A maior central nuclear do mundo voltou a interromper suas atividades no Japão após um novo incidente técnico registrado durante o processo de reativação. A empresa Tokyo Electric Power Company (Tepco) anunciou a paralisação do reator número seis da Central Nuclear de Kashiwazaki-Kariwa, localizada na província de Niigata, depois que um alarme foi acionado no sistema de monitoramento das barras de controle.

Segundo a companhia, o alerta ocorreu no momento em que as barras de controle estavam sendo retiradas, etapa essencial para o ajuste da potência do reator. Diante do sinal de anomalia, a operação foi imediatamente suspensa como medida preventiva. A Tepco informou que tentou substituir componentes elétricos do painel responsável pelo controle das barras, mas o problema persistiu, o que levou à abertura de uma investigação técnica mais detalhada.

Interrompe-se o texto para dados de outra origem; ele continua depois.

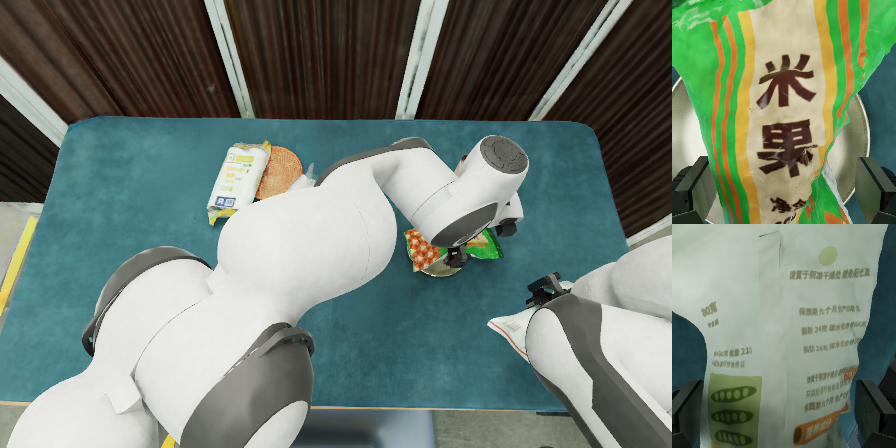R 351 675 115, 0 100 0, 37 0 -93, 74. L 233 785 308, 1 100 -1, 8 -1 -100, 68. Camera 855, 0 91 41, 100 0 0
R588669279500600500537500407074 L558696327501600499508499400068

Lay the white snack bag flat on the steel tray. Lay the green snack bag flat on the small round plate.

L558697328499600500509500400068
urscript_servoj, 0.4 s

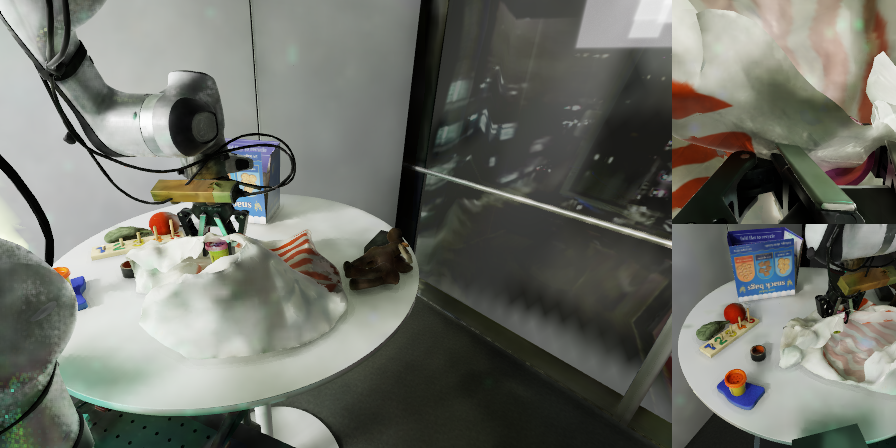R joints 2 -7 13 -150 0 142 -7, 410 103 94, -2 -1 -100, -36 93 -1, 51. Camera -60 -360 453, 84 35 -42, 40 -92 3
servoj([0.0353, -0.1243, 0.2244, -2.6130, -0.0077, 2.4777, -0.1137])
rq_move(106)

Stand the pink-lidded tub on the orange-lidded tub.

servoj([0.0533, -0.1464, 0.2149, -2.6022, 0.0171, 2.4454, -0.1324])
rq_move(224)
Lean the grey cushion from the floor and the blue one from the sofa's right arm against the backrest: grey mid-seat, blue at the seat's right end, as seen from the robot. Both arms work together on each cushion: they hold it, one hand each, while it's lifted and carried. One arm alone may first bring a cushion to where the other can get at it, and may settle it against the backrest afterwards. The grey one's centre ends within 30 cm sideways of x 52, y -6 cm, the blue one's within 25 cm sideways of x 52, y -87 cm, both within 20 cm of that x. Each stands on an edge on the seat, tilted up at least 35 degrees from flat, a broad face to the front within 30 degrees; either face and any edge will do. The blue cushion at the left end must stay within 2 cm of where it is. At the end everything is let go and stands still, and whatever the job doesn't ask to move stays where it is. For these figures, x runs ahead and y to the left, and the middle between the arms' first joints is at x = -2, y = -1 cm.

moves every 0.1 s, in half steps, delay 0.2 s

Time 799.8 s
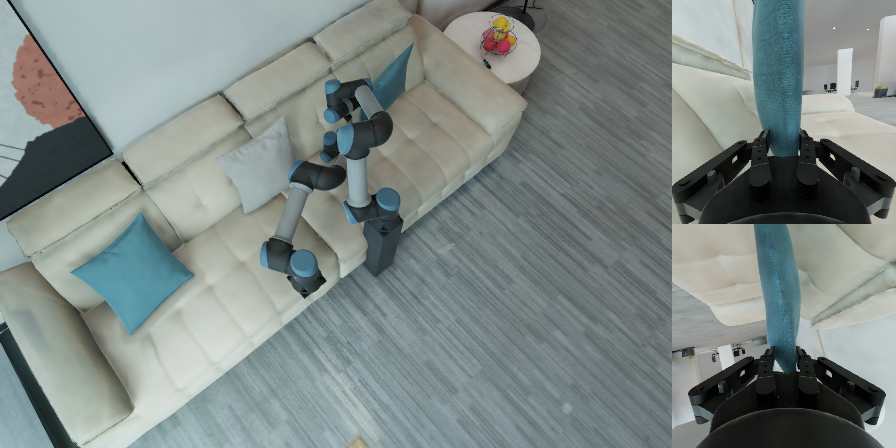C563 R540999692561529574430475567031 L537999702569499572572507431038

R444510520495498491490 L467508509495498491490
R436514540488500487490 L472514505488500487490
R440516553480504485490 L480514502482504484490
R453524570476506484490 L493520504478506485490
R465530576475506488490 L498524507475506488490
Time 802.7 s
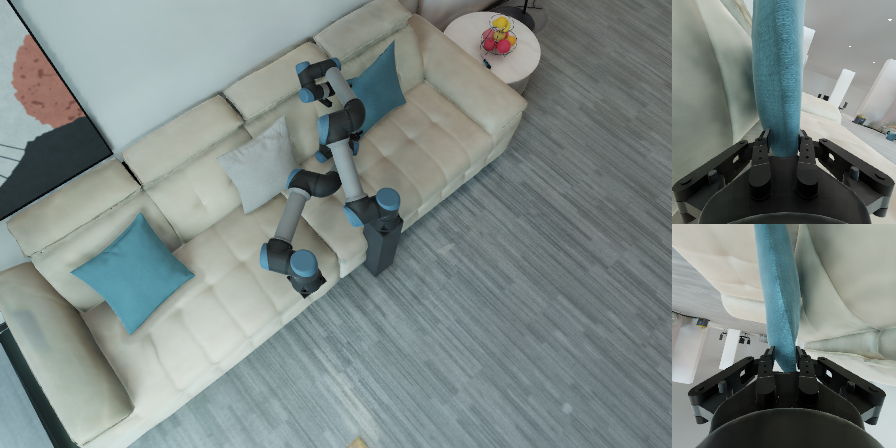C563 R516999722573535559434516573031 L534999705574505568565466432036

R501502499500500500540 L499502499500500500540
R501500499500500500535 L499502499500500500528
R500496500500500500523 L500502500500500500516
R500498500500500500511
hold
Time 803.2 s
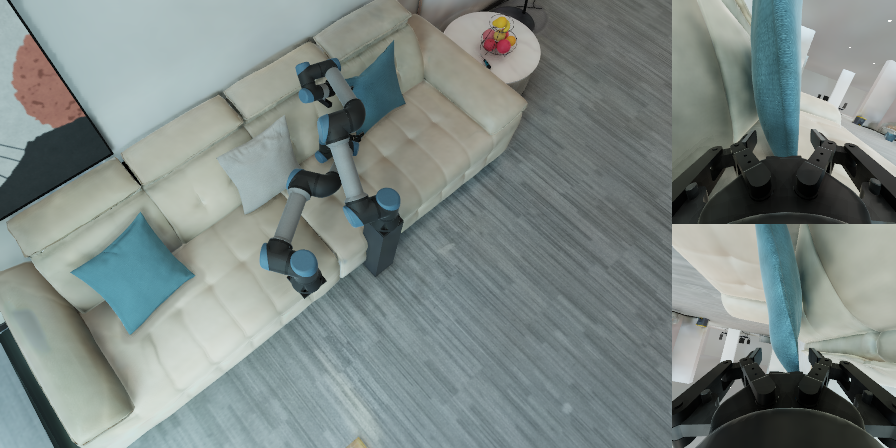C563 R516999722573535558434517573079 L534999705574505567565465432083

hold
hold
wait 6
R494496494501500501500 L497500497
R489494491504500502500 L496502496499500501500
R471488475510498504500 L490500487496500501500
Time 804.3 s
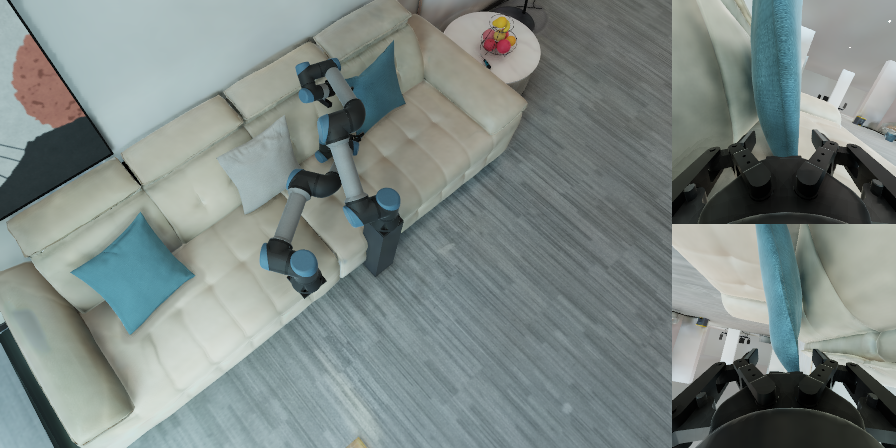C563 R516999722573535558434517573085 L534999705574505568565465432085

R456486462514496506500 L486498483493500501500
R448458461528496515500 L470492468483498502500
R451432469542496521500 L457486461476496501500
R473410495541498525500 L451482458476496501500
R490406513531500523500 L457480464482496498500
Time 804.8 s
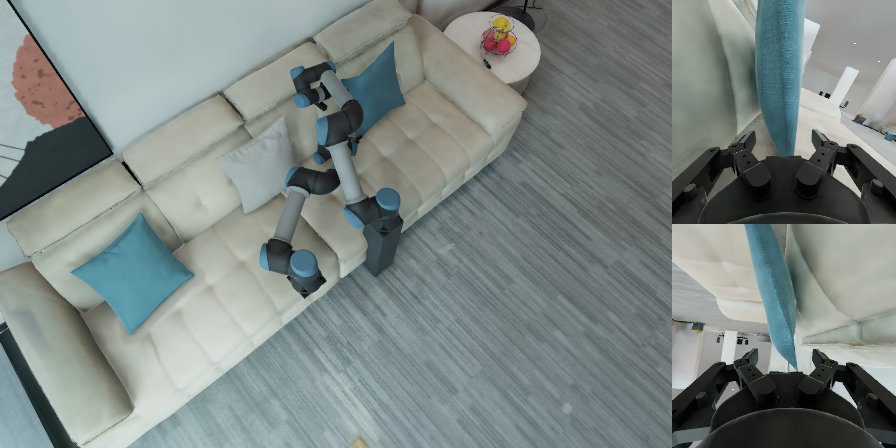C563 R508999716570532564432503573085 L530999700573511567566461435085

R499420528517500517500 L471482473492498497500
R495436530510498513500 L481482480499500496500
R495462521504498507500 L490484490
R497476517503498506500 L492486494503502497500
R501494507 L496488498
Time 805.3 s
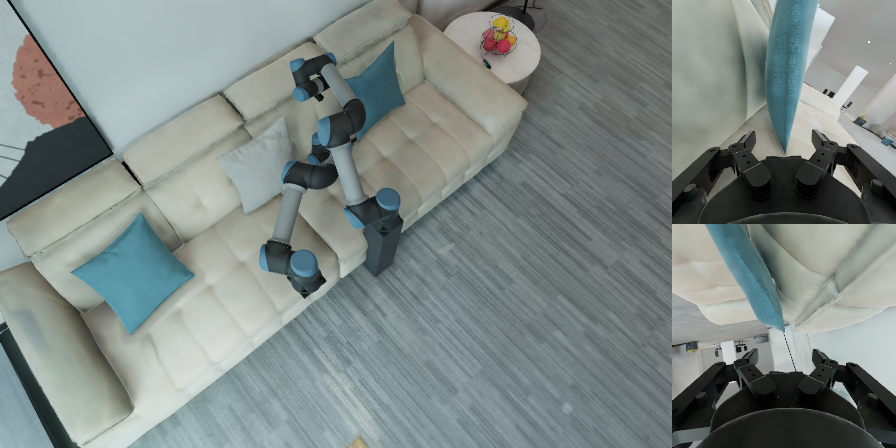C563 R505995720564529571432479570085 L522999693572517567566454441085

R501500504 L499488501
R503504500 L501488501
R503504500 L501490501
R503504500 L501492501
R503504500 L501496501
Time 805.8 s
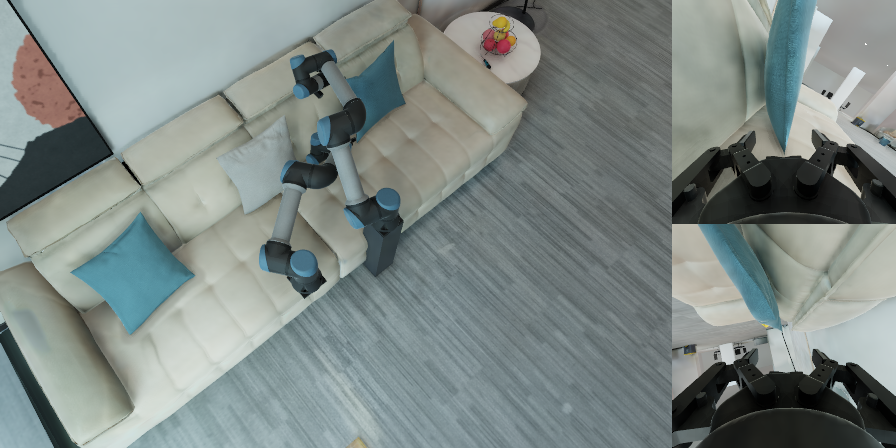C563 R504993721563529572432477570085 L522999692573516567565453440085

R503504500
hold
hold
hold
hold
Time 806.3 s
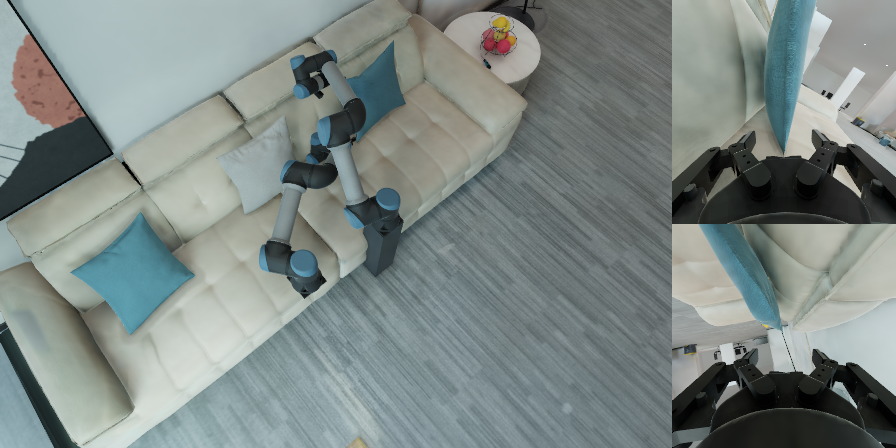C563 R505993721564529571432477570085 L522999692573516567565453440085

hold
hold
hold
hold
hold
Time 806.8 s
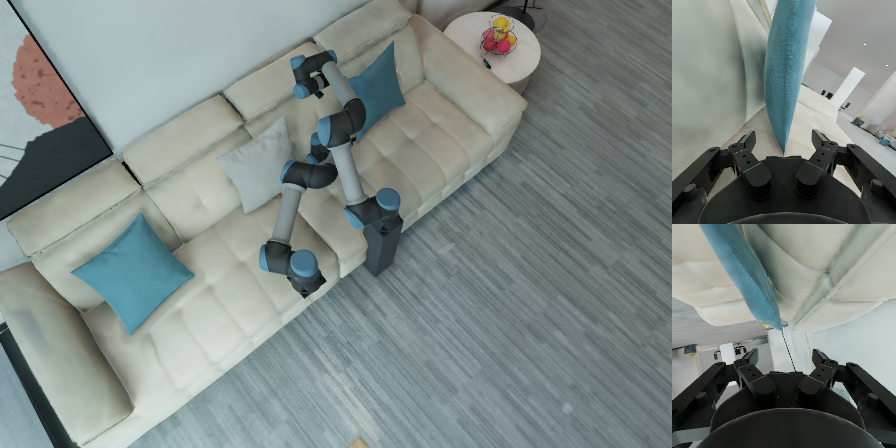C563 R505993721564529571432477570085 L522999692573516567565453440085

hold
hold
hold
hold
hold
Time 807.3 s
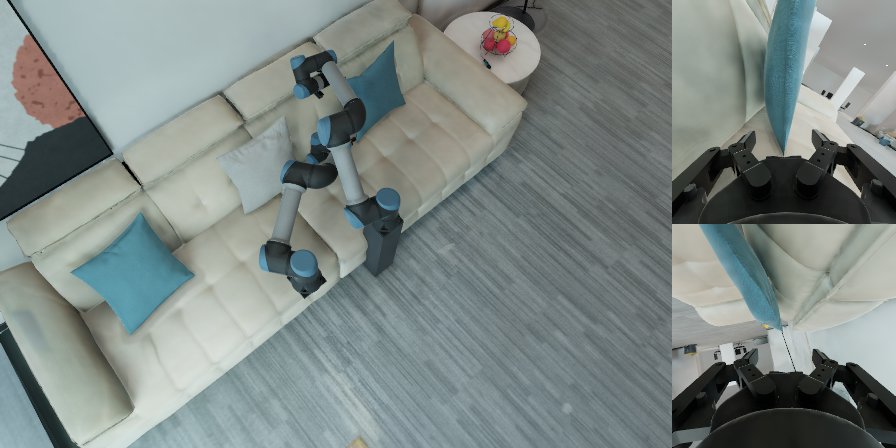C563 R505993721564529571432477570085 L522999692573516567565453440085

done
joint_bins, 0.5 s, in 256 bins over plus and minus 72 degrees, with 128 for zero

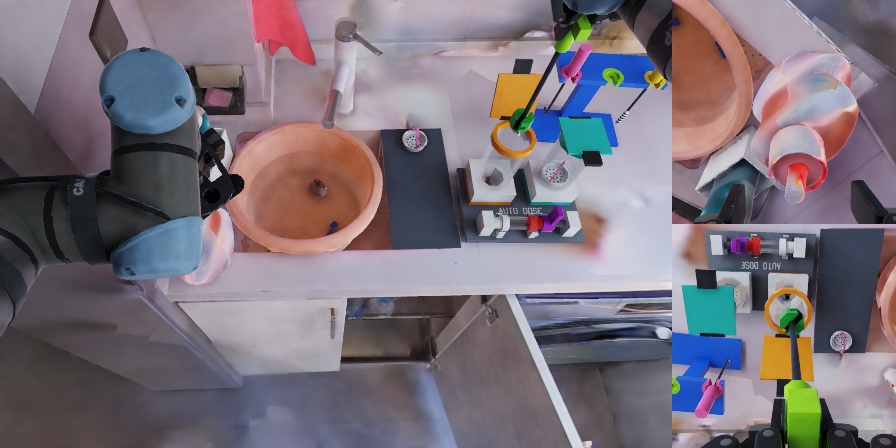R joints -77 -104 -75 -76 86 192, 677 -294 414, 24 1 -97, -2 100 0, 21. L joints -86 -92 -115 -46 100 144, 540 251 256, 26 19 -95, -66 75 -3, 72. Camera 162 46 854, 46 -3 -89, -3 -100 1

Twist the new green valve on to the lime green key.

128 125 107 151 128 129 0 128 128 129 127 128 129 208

Em nota oficial, a empresa assegurou que a usina permanece em condições estáveis e que não houve qualquer liberação de material radioativo para o ambiente externo. A paralisação ocorreu apenas um dia depois de a central ter sido religada, após permanecer fechada por cerca de quinze anos. O complexo foi desativado em 2011, após o acidente na Central Nuclear de Fukushima, também operada pela Tepco, em decorrência de um forte terremoto seguido de tsunami.

A retomada do reator seis havia sido autorizada em dezembro do ano passado pela assembleia da província de Niigata, depois que o regulador nuclear japonês aprovou a reativação de dois dos sete reatores do complexo. Embora os reatores seis e sete tenham superado inspeções técnicas ainda em 2017, a central permaneceu inoperante por anos devido a falhas nos sistemas de segurança contra ataques terroristas.

As medidas corretivas foram finalmente aprovadas no fim de 2023, permitindo o avanço dos procedimentos para o retorno das operações. Com capacidade superior a oito mil megawatts, Kashiwazaki-Kariwa é estratégica para o abastecimento elétrico do país e integra a política do governo japonês de ampliar o uso da energia nuclear para reduzir emissões e reforçar a segurança energética nacional.